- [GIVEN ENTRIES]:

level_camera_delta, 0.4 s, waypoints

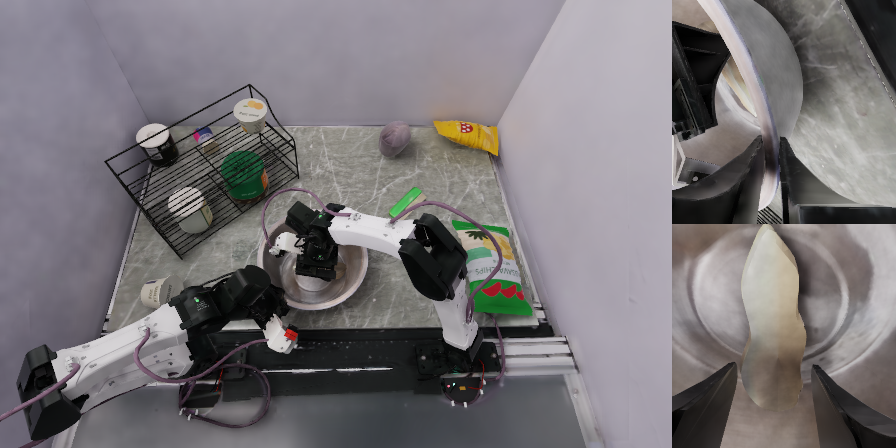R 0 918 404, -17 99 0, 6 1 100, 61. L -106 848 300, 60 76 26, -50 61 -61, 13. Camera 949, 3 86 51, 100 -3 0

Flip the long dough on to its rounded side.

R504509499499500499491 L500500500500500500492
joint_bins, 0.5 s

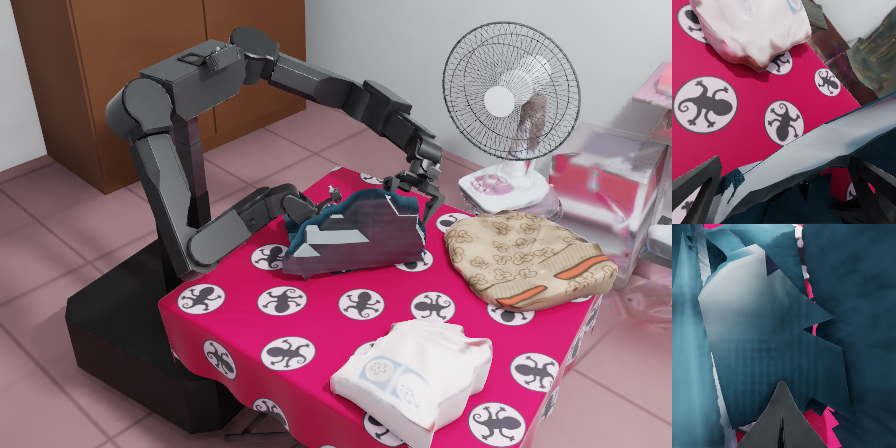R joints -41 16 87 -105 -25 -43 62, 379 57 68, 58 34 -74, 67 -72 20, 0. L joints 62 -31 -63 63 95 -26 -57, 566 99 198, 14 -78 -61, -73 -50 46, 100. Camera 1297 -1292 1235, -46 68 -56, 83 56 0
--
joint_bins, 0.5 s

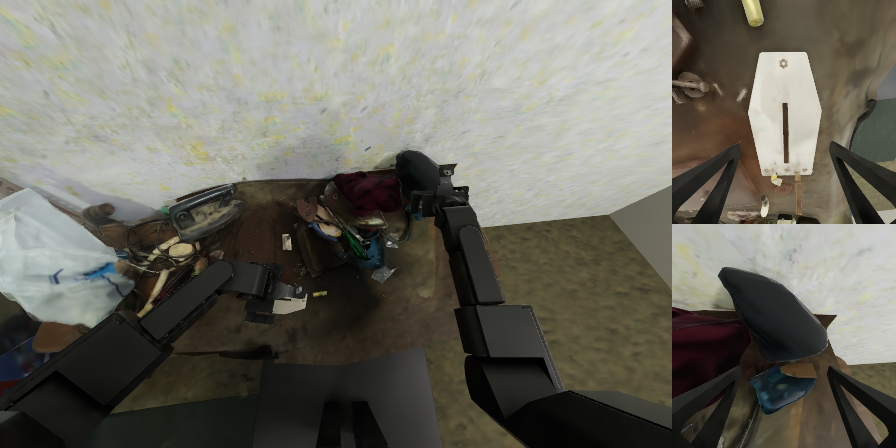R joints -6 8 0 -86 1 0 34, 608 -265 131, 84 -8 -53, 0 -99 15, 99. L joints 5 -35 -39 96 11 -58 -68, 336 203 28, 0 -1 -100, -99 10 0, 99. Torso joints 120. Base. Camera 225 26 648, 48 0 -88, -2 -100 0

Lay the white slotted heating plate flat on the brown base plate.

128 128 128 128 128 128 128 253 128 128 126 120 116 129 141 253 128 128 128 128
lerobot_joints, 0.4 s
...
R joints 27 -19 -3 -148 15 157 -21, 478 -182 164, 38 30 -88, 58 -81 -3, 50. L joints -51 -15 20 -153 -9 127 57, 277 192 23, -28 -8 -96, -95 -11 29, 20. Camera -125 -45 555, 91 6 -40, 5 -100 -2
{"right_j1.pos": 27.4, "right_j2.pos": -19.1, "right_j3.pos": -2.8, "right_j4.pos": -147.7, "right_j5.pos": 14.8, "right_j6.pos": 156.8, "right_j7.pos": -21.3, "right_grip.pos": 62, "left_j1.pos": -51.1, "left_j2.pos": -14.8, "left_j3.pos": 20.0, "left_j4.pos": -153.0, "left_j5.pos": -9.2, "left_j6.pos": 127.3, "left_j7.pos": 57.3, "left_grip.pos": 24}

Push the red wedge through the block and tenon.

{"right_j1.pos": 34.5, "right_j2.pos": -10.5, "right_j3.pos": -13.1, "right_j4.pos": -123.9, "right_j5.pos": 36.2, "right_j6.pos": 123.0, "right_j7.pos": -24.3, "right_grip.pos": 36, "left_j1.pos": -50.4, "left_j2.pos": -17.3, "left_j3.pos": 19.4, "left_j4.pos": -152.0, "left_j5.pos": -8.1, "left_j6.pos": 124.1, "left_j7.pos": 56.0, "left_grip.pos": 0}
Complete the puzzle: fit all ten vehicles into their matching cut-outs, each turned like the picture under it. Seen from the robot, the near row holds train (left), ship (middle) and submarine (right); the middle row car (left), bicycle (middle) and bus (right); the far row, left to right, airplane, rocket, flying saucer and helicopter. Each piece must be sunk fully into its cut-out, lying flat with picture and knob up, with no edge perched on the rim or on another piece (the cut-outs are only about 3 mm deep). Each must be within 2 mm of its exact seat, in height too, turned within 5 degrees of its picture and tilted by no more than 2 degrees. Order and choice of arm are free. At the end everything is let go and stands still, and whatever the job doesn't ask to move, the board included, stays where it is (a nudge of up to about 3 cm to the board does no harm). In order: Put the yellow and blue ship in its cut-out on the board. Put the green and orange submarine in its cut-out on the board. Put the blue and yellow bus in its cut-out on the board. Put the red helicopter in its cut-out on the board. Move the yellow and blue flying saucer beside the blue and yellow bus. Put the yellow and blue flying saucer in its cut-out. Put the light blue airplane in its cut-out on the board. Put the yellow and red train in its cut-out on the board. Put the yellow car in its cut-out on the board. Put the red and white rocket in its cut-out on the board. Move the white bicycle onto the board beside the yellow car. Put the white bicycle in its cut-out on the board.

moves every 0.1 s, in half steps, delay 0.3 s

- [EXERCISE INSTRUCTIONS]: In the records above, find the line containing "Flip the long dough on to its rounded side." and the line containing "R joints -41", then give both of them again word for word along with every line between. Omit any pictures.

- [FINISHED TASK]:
Flip the long dough on to its rounded side.

R504509499499500499491 L500500500500500500492
joint_bins, 0.5 s

R joints -41 16 87 -105 -25 -43 62, 379 57 68, 58 34 -74, 67 -72 20, 0. L joints 62 -31 -63 63 95 -26 -57, 566 99 198, 14 -78 -61, -73 -50 46, 100. Camera 1297 -1292 1235, -46 68 -56, 83 56 0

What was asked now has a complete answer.